The first year after I moved away and my mom didn’t write or call on my birthday, I admit it stung; but I quickly accepted that international calls were too expensive and snail mail in those days required a trip to the post office—efforts I couldn't expect from her. She could cut out hundreds of tiny, coordinating fabric shapes, in perfect sizes, and sew them together in perfect repeating patterns to create the most beautiful blankets, but popping by the post office for an airmail stamp was an obviously egregious expectation. To this day when someone brings up what I want for my birthday I beg off any need for festivities as I’d rather be pleasantly surprised than unintentionally reminded that it’s not quite the notable day I’d expected.

Mom was a tea drinker - hot, iced, peach and herbal blends. She despised coffee. I knew from past visits that if I dug into the back of the cabinet, I’d find the jar of instant coffee I had purchased on a previous visit years ago. Instant coffee is incredibly resilient—and though it has its own unique, muted smell and taste—it does the trick. Honestly, most of my senses go numb from the moment I land at the Kansas City airport. I have to detach from the present moment to survive the palpable forces bouncing around when we are together.

Coffee is also my anchor. It brings a touch of familiarity when I’m feeling out of sorts, which is how I feel the second I step into her home. My focus on the coffee—finding the jar, boiling the water, the slightly bitter aroma—gives me a necessary break from the intense loneliness that sharing a room with my mother brings.

I take off my coat in the main room of her apartment, which serves as a combined living, dining, and kitchen space. There is a basket full of crafting magazines under the coffee table and a turn of the century secretary desk open and covered with unopened mail. A maple floor lamp with a faded and tasseled lampshade has provided the backdrop for her living space since my earliest memory. Everything has changed over the last half decade and yet the same wooden rocker with the puppy chew marks on the runners remains present to remind me this place and this person have always been a part of me. I hang my coat on a dining chair, interrupting my mom as she rambles on about how she sourced each chair individually to create an "eclectic vibe" for her Amish-style table. It took months, she says, to find the perfect collection. She loves the old-world hobbies: antiquing, quilting, making jam.

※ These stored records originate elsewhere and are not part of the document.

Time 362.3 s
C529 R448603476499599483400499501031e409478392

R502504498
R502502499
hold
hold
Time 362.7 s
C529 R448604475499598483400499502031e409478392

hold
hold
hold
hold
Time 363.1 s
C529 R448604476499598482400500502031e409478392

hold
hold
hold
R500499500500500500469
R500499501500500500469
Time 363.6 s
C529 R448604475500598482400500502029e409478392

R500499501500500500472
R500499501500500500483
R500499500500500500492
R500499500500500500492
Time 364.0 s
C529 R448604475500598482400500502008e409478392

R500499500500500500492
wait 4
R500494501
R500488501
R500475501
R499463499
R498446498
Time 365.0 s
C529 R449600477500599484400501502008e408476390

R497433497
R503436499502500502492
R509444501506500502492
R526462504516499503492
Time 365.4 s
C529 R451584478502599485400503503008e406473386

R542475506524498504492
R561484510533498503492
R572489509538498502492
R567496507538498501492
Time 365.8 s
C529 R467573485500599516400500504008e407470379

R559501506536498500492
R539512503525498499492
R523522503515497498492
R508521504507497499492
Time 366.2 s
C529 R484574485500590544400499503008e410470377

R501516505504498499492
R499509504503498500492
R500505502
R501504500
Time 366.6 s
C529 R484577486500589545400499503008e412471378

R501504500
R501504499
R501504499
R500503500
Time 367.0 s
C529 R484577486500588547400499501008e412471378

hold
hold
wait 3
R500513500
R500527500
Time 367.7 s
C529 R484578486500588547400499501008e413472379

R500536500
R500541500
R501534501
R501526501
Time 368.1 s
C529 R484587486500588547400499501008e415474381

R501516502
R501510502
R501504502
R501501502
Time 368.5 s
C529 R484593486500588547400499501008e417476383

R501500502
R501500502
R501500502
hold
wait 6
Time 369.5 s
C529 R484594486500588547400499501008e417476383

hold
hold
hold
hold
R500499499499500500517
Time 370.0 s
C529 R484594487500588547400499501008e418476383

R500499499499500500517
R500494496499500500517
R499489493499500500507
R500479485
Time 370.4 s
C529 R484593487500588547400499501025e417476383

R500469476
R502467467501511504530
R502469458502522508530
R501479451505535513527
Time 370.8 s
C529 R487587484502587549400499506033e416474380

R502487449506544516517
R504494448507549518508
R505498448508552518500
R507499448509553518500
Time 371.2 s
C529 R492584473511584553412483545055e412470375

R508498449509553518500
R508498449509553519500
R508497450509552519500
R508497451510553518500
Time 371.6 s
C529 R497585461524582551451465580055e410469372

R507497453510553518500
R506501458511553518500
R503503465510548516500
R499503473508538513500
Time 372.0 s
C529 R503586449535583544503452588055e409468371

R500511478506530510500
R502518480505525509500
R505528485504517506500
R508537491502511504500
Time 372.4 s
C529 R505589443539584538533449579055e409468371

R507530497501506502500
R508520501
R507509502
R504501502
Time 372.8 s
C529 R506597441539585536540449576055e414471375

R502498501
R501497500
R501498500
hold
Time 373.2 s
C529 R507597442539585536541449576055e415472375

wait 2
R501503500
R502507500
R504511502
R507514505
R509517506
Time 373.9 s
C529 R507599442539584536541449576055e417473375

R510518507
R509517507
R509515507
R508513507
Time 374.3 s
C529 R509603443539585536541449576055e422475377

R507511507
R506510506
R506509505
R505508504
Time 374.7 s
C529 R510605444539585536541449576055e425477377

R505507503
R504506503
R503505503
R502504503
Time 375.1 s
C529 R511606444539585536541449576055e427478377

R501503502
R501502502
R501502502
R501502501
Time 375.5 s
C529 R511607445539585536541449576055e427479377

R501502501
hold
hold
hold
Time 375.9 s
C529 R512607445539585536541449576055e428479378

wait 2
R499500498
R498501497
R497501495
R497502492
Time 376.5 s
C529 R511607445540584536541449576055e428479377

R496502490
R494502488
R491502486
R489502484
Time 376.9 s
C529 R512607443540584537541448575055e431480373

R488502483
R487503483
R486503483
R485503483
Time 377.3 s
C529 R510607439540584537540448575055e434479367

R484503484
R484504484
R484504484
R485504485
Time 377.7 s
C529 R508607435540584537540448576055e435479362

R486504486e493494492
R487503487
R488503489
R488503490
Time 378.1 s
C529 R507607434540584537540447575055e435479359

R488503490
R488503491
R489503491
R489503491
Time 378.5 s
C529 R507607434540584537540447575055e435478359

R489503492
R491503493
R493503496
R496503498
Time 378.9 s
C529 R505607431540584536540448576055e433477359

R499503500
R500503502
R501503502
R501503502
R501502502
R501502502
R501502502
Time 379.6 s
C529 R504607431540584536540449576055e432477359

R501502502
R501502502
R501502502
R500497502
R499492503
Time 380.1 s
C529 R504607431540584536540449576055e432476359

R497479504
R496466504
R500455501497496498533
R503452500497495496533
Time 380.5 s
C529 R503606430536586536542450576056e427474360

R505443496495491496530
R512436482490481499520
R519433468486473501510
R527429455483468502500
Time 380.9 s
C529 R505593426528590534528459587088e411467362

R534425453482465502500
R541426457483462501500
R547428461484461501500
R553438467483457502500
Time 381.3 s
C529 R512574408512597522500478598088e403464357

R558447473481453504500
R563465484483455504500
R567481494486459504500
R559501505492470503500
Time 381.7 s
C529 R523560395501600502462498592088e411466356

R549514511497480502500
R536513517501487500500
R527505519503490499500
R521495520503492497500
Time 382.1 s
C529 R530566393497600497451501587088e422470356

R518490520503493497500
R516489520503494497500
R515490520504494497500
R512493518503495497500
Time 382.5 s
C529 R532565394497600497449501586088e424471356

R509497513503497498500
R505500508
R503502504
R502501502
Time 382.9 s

I am the opposite. I work hard, and in my free time, I take care of my family and pets. Years ago, I realized I was not given the luxury of a calm enough upbringing to explore interests. Learned "survival mode" is real; my energy is busy scanning every room for peril, observing every person to the point I can typically predict behavior with 95% accuracy. My inaccuracy is so rare I remember each time I’ve been surprised by another person’s unanticipated behavior, always a treat. My husband can verify this talent.

When I open the cabinet to look for my coffee, my mom says there is a pot in the refrigerator. What?

Seems her new boyfriend loves coffee in the morning before he heads out to the sale barn where he works outdoors with livestock all day. He prefers drip to instant. Since he leaves half a pot behind, she told him he could just reheat the leftovers until he finishes the pot, to avoid wasting any. This man’s sacred morning ritual—if you know, you know—before he heads out in the elements to tend to farm animals all day, has been diminished to a cup of reheated, stale leftovers. It is a bitter reminder that my mother does not actually care about his happiness and there will be no daily, morning sunshine in a cup for him.

"Do you hate him?" I ask. "Because this is a totally miserable way for him to start his day." I’m half joking but also not.

She laughs it off. "Oh, don’t be dramatic. He’ll survive."

In that moment, my childhood was summed up. My mother’s goal was always just for everyone else to survive. Even the ones she might love. Creature comforts, hobbies, warmth, energy, birthday wishes—that was all for her. Everyone else? They could just survive.

And by the grace of God, and coffee, I have. I even survived that visit. My granny lived just around the corner and made a fresh pot every morning. I’d start my mornings there.